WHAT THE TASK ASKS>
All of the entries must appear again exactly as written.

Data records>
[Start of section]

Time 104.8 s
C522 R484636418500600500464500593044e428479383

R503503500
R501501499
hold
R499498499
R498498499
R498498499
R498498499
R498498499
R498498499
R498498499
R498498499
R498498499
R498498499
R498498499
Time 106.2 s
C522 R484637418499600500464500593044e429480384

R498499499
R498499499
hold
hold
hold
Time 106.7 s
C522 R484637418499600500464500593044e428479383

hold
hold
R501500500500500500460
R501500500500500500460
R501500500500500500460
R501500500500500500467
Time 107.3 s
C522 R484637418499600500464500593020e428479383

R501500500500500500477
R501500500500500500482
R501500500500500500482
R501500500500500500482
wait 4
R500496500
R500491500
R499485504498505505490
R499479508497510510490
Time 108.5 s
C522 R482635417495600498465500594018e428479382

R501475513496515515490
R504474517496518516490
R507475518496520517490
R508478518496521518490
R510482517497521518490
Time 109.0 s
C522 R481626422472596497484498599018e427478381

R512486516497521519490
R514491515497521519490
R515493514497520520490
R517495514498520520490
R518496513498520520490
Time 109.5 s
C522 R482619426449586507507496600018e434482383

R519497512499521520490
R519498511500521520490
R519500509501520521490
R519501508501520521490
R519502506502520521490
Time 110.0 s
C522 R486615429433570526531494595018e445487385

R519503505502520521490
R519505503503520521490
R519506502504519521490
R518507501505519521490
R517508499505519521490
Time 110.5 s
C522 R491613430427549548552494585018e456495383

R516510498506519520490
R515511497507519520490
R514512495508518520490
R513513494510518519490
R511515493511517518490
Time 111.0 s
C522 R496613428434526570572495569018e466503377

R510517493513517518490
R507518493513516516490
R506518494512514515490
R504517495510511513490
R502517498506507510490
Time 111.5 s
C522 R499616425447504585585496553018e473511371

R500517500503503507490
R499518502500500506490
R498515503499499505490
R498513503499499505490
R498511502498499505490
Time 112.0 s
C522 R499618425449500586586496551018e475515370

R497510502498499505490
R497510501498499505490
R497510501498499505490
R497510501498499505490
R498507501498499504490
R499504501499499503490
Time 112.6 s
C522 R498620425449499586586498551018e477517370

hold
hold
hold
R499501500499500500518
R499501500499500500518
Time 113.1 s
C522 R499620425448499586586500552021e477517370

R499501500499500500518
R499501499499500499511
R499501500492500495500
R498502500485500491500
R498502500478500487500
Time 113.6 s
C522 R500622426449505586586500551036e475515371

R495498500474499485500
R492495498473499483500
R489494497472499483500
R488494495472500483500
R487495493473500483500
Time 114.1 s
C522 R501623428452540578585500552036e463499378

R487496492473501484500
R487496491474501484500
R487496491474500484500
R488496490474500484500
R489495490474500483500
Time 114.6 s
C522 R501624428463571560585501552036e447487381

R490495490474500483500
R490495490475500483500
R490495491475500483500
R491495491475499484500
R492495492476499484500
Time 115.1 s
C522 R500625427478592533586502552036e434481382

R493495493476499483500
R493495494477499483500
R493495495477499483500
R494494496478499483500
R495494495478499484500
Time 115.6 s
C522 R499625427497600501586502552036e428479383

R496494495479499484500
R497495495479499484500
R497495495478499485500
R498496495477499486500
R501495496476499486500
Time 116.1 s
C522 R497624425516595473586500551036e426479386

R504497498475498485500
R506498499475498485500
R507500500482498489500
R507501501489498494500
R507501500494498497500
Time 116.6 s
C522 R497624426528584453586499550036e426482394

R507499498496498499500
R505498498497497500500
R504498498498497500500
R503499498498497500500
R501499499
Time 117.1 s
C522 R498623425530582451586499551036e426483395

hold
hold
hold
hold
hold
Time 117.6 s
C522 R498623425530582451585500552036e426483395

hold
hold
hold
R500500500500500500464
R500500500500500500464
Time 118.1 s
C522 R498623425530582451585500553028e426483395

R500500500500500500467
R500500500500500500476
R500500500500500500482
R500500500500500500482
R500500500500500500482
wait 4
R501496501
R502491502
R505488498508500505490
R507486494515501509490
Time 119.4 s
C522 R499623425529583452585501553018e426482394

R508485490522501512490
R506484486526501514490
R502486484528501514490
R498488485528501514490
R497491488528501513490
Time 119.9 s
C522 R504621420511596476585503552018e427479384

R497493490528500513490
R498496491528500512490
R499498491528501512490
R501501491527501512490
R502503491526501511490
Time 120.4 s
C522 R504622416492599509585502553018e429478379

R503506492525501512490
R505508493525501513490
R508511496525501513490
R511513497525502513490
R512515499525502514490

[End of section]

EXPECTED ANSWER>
Time 104.8 s
C522 R484636418500600500464500593044e428479383

R503503500
R501501499
hold
R499498499
R498498499
R498498499
R498498499
R498498499
R498498499
R498498499
R498498499
R498498499
R498498499
R498498499
Time 106.2 s
C522 R484637418499600500464500593044e429480384

R498499499
R498499499
hold
hold
hold
Time 106.7 s
C522 R484637418499600500464500593044e428479383

hold
hold
R501500500500500500460
R501500500500500500460
R501500500500500500460
R501500500500500500467
Time 107.3 s
C522 R484637418499600500464500593020e428479383

R501500500500500500477
R501500500500500500482
R501500500500500500482
R501500500500500500482
wait 4
R500496500
R500491500
R499485504498505505490
R499479508497510510490
Time 108.5 s
C522 R482635417495600498465500594018e428479382

R501475513496515515490
R504474517496518516490
R507475518496520517490
R508478518496521518490
R510482517497521518490
Time 109.0 s
C522 R481626422472596497484498599018e427478381

R512486516497521519490
R514491515497521519490
R515493514497520520490
R517495514498520520490
R518496513498520520490
Time 109.5 s
C522 R482619426449586507507496600018e434482383

R519497512499521520490
R519498511500521520490
R519500509501520521490
R519501508501520521490
R519502506502520521490
Time 110.0 s
C522 R486615429433570526531494595018e445487385

R519503505502520521490
R519505503503520521490
R519506502504519521490
R518507501505519521490
R517508499505519521490
Time 110.5 s
C522 R491613430427549548552494585018e456495383

R516510498506519520490
R515511497507519520490
R514512495508518520490
R513513494510518519490
R511515493511517518490
Time 111.0 s
C522 R496613428434526570572495569018e466503377

R510517493513517518490
R507518493513516516490
R506518494512514515490
R504517495510511513490
R502517498506507510490
Time 111.5 s
C522 R499616425447504585585496553018e473511371

R500517500503503507490
R499518502500500506490
R498515503499499505490
R498513503499499505490
R498511502498499505490
Time 112.0 s
C522 R499618425449500586586496551018e475515370

R497510502498499505490
R497510501498499505490
R497510501498499505490
R497510501498499505490
R498507501498499504490
R499504501499499503490
Time 112.6 s
C522 R498620425449499586586498551018e477517370

hold
hold
hold
R499501500499500500518
R499501500499500500518
Time 113.1 s
C522 R499620425448499586586500552021e477517370

R499501500499500500518
R499501499499500499511
R499501500492500495500
R498502500485500491500
R498502500478500487500
Time 113.6 s
C522 R500622426449505586586500551036e475515371

R495498500474499485500
R492495498473499483500
R489494497472499483500
R488494495472500483500
R487495493473500483500
Time 114.1 s
C522 R501623428452540578585500552036e463499378

R487496492473501484500
R487496491474501484500
R487496491474500484500
R488496490474500484500
R489495490474500483500
Time 114.6 s
C522 R501624428463571560585501552036e447487381

R490495490474500483500
R490495490475500483500
R490495491475500483500
R491495491475499484500
R492495492476499484500
Time 115.1 s
C522 R500625427478592533586502552036e434481382

R493495493476499483500
R493495494477499483500
R493495495477499483500
R494494496478499483500
R495494495478499484500
Time 115.6 s
C522 R499625427497600501586502552036e428479383

R496494495479499484500
R497495495479499484500
R497495495478499485500
R498496495477499486500
R501495496476499486500
Time 116.1 s
C522 R497624425516595473586500551036e426479386

R504497498475498485500
R506498499475498485500
R507500500482498489500
R507501501489498494500
R507501500494498497500
Time 116.6 s
C522 R497624426528584453586499550036e426482394

R507499498496498499500
R505498498497497500500
R504498498498497500500
R503499498498497500500
R501499499
Time 117.1 s
C522 R498623425530582451586499551036e426483395

hold
hold
hold
hold
hold
Time 117.6 s
C522 R498623425530582451585500552036e426483395

hold
hold
hold
R500500500500500500464
R500500500500500500464
Time 118.1 s
C522 R498623425530582451585500553028e426483395

R500500500500500500467
R500500500500500500476
R500500500500500500482
R500500500500500500482
R500500500500500500482
wait 4
R501496501
R502491502
R505488498508500505490
R507486494515501509490
Time 119.4 s
C522 R499623425529583452585501553018e426482394

R508485490522501512490
R506484486526501514490
R502486484528501514490
R498488485528501514490
R497491488528501513490
Time 119.9 s
C522 R504621420511596476585503552018e427479384

R497493490528500513490
R498496491528500512490
R499498491528501512490
R501501491527501512490
R502503491526501511490
Time 120.4 s
C522 R504622416492599509585502553018e429478379

R503506492525501512490
R505508493525501513490
R508511496525501513490
R511513497525502513490
R512515499525502514490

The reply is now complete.